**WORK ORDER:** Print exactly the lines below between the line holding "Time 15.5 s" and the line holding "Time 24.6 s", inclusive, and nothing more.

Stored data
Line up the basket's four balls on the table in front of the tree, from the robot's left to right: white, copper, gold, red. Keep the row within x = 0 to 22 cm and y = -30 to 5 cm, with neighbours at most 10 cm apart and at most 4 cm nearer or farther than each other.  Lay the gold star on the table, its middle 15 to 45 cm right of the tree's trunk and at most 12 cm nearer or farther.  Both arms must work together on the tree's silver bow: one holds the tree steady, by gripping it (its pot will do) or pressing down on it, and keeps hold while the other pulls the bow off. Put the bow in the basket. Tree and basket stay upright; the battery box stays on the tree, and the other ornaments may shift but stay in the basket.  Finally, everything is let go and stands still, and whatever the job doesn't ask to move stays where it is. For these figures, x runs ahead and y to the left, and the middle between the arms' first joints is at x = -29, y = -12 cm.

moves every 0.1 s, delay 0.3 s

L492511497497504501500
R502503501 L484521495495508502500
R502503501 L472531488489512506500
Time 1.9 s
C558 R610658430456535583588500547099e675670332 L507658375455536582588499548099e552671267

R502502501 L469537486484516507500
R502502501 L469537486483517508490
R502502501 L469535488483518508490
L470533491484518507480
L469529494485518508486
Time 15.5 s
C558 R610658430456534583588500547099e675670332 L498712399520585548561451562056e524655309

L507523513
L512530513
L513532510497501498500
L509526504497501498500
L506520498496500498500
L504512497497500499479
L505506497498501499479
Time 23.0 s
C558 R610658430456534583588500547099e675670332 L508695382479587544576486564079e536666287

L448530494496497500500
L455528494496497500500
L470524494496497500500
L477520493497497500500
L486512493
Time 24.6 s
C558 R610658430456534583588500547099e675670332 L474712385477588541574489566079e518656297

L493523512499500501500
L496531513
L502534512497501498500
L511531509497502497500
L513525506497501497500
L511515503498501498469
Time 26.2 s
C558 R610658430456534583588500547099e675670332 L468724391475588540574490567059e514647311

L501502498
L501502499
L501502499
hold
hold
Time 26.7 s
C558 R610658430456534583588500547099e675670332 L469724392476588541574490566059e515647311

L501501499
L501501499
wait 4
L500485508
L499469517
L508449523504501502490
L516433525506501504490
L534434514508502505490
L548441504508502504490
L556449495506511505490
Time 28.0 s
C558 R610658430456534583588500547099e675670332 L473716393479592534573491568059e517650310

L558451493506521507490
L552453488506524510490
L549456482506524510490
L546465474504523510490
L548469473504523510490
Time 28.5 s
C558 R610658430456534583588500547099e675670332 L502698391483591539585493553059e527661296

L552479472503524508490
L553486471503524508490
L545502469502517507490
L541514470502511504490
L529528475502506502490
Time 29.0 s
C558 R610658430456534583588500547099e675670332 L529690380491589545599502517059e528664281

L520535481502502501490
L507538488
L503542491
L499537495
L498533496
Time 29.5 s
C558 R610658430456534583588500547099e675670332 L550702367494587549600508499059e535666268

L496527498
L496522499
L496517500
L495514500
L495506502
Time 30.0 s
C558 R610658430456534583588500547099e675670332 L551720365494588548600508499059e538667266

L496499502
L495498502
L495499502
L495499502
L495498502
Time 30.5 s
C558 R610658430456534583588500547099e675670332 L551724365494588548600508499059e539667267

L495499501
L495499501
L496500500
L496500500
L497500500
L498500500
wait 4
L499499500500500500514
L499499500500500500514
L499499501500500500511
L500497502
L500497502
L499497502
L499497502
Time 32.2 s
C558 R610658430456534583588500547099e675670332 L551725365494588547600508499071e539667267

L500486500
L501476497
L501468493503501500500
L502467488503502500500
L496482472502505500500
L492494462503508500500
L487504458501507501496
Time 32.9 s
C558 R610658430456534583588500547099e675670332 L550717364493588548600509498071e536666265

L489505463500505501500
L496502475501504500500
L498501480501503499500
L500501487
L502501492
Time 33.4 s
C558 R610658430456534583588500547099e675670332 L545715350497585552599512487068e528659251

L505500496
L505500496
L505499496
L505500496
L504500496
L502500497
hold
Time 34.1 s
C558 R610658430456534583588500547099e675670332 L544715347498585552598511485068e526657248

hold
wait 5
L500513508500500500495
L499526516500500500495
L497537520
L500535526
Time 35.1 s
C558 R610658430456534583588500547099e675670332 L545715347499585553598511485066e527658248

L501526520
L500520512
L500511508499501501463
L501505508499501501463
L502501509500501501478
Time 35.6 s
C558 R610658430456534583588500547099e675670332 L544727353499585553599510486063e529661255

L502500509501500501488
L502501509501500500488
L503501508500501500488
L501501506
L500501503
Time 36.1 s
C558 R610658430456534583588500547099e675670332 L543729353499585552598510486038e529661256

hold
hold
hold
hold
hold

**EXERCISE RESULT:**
Time 15.5 s
C558 R610658430456534583588500547099e675670332 L498712399520585548561451562056e524655309

L507523513
L512530513
L513532510497501498500
L509526504497501498500
L506520498496500498500
L504512497497500499479
L505506497498501499479
Time 23.0 s
C558 R610658430456534583588500547099e675670332 L508695382479587544576486564079e536666287

L448530494496497500500
L455528494496497500500
L470524494496497500500
L477520493497497500500
L486512493
Time 24.6 s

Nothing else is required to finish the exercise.